Стыд и ярость бежали по нервам Агамалова, как по бикфордову шнуру. И когда добрались до самой сердцевины его, прыгнул Агамалов в отсек к Асхабу черному понизу. Он метнулся туда на четвереньках без сапог (чтобы не мешали тяжестью и громыханьем). В этом была его стратегия — броситься понизу, сбить с ног и повязать. Не мог он тогда знать, что гордость толкает его к существу, в котором суть человеческую подменили годы опасности сутью звериной, которой присущи были необычайная настороженность, отточенная реакция и нерассуждающая жестокость. Асхаб услышал в тягостной, гнетущей тишине, как снимал сапоги Агамалов в соседнем отсеке, и повернулся лицом к проходу — к опасности. Агамалов ничего не понял, когда страшный удар ноги подбросил его голову кверху. Задохнувшись от боли, осел он на пол. Асхаб смотрел в его белое мальчишеское лицо, быстро заливавшееся кровью. А насмотревшись, выстрелил в живот. Он стрелял даже не в человека — в его форму. Звенело в нем сейчас обостренное чувство времени.
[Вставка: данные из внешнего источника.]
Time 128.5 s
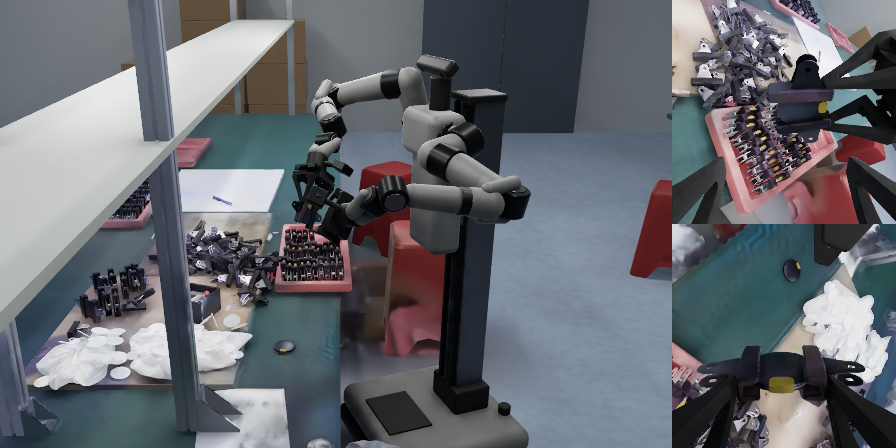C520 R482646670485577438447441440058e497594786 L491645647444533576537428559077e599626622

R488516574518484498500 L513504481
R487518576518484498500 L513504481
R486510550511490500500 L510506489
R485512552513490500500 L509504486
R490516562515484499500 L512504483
Теперь оно работало на вагон. Каждый миг копил в себе взрывную силу возмущения толпы, пока парализованной страхом, в ней всегда находились люди, готовые на поступок, — Асхаб знал это по опыту. А потому, не давая никому опомниться, выдернул он из отсека с милиционерами самого крайнего юнца, охватил локтем его шею и приставил к боку пистолет. Потом стал пятиться назад. Ноги милиционера волочились по полу, задыхаясь, он пытался ослабить хватку Асхаба.
Асхаб уперся спиной в дверь, кивнул Курейшу:
— Продолжай.
Агамалов лежал на боку, скорчившись, зажимая рану ладонью. Крови почти не было, она чуть просочилась сквозь пальцы.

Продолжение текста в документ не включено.